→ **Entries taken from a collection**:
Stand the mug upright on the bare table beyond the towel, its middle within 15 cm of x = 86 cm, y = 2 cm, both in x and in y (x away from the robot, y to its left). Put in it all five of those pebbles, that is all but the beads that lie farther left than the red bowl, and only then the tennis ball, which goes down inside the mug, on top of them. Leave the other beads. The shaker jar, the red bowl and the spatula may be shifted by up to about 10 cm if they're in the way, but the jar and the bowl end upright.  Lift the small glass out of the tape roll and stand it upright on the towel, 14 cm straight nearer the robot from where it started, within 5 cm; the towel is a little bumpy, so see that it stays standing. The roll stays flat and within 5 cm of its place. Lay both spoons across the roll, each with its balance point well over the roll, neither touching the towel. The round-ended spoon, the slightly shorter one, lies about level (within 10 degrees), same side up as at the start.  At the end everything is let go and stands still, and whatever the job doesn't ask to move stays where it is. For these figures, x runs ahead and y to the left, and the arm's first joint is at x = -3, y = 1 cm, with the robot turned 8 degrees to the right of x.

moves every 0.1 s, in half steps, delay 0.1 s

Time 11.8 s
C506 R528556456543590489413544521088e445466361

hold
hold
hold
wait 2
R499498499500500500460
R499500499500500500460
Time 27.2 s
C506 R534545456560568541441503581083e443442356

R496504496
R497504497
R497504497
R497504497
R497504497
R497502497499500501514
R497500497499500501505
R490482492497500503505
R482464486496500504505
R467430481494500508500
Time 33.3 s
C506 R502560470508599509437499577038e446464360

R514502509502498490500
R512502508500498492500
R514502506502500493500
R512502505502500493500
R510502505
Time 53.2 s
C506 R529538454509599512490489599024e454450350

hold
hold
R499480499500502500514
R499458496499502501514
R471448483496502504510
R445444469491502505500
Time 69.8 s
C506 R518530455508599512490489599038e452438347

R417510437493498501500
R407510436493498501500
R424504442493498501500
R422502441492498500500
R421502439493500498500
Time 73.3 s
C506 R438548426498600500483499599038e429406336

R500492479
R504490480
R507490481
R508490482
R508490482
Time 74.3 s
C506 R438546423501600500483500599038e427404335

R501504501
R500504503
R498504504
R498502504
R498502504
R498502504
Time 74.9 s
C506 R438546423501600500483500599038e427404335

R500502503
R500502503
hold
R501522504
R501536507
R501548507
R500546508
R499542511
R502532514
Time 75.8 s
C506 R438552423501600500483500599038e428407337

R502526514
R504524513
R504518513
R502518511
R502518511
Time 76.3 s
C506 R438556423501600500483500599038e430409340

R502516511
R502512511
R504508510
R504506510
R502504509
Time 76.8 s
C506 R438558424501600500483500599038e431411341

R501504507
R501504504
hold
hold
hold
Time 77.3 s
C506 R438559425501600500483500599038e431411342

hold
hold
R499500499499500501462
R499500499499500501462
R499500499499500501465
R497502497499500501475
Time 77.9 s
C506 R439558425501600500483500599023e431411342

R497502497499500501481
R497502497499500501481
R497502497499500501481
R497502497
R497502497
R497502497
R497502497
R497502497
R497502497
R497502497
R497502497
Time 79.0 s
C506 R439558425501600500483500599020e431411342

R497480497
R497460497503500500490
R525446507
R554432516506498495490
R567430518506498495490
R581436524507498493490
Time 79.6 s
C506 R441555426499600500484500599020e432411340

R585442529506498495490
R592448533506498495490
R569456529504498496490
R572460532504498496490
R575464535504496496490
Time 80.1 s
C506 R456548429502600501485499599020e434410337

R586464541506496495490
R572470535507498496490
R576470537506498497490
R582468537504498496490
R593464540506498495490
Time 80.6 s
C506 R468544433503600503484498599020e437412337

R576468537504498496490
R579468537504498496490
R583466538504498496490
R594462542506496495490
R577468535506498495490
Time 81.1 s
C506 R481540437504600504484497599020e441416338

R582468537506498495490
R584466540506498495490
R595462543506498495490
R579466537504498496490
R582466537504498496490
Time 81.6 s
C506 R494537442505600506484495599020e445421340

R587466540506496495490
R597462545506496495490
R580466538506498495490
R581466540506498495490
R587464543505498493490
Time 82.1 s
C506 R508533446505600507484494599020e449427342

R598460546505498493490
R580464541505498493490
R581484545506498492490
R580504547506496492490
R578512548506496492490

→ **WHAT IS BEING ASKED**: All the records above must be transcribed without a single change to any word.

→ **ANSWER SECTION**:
Stand the mug upright on the bare table beyond the towel, its middle within 15 cm of x = 86 cm, y = 2 cm, both in x and in y (x away from the robot, y to its left). Put in it all five of those pebbles, that is all but the beads that lie farther left than the red bowl, and only then the tennis ball, which goes down inside the mug, on top of them. Leave the other beads. The shaker jar, the red bowl and the spatula may be shifted by up to about 10 cm if they're in the way, but the jar and the bowl end upright.  Lift the small glass out of the tape roll and stand it upright on the towel, 14 cm straight nearer the robot from where it started, within 5 cm; the towel is a little bumpy, so see that it stays standing. The roll stays flat and within 5 cm of its place. Lay both spoons across the roll, each with its balance point well over the roll, neither touching the towel. The round-ended spoon, the slightly shorter one, lies about level (within 10 degrees), same side up as at the start.  At the end everything is let go and stands still, and whatever the job doesn't ask to move stays where it is. For these figures, x runs ahead and y to the left, and the arm's first joint is at x = -3, y = 1 cm, with the robot turned 8 degrees to the right of x.

moves every 0.1 s, in half steps, delay 0.1 s

Time 11.8 s
C506 R528556456543590489413544521088e445466361

hold
hold
hold
wait 2
R499498499500500500460
R499500499500500500460
Time 27.2 s
C506 R534545456560568541441503581083e443442356

R496504496
R497504497
R497504497
R497504497
R497504497
R497502497499500501514
R497500497499500501505
R490482492497500503505
R482464486496500504505
R467430481494500508500
Time 33.3 s
C506 R502560470508599509437499577038e446464360

R514502509502498490500
R512502508500498492500
R514502506502500493500
R512502505502500493500
R510502505
Time 53.2 s
C506 R529538454509599512490489599024e454450350

hold
hold
R499480499500502500514
R499458496499502501514
R471448483496502504510
R445444469491502505500
Time 69.8 s
C506 R518530455508599512490489599038e452438347

R417510437493498501500
R407510436493498501500
R424504442493498501500
R422502441492498500500
R421502439493500498500
Time 73.3 s
C506 R438548426498600500483499599038e429406336

R500492479
R504490480
R507490481
R508490482
R508490482
Time 74.3 s
C506 R438546423501600500483500599038e427404335

R501504501
R500504503
R498504504
R498502504
R498502504
R498502504
Time 74.9 s
C506 R438546423501600500483500599038e427404335

R500502503
R500502503
hold
R501522504
R501536507
R501548507
R500546508
R499542511
R502532514
Time 75.8 s
C506 R438552423501600500483500599038e428407337

R502526514
R504524513
R504518513
R502518511
R502518511
Time 76.3 s
C506 R438556423501600500483500599038e430409340

R502516511
R502512511
R504508510
R504506510
R502504509
Time 76.8 s
C506 R438558424501600500483500599038e431411341

R501504507
R501504504
hold
hold
hold
Time 77.3 s
C506 R438559425501600500483500599038e431411342

hold
hold
R499500499499500501462
R499500499499500501462
R499500499499500501465
R497502497499500501475
Time 77.9 s
C506 R439558425501600500483500599023e431411342

R497502497499500501481
R497502497499500501481
R497502497499500501481
R497502497
R497502497
R497502497
R497502497
R497502497
R497502497
R497502497
R497502497
Time 79.0 s
C506 R439558425501600500483500599020e431411342

R497480497
R497460497503500500490
R525446507
R554432516506498495490
R567430518506498495490
R581436524507498493490
Time 79.6 s
C506 R441555426499600500484500599020e432411340

R585442529506498495490
R592448533506498495490
R569456529504498496490
R572460532504498496490
R575464535504496496490
Time 80.1 s
C506 R456548429502600501485499599020e434410337

R586464541506496495490
R572470535507498496490
R576470537506498497490
R582468537504498496490
R593464540506498495490
Time 80.6 s
C506 R468544433503600503484498599020e437412337

R576468537504498496490
R579468537504498496490
R583466538504498496490
R594462542506496495490
R577468535506498495490
Time 81.1 s
C506 R481540437504600504484497599020e441416338

R582468537506498495490
R584466540506498495490
R595462543506498495490
R579466537504498496490
R582466537504498496490
Time 81.6 s
C506 R494537442505600506484495599020e445421340

R587466540506496495490
R597462545506496495490
R580466538506498495490
R581466540506498495490
R587464543505498493490
Time 82.1 s
C506 R508533446505600507484494599020e449427342

R598460546505498493490
R580464541505498493490
R581484545506498492490
R580504547506496492490
R578512548506496492490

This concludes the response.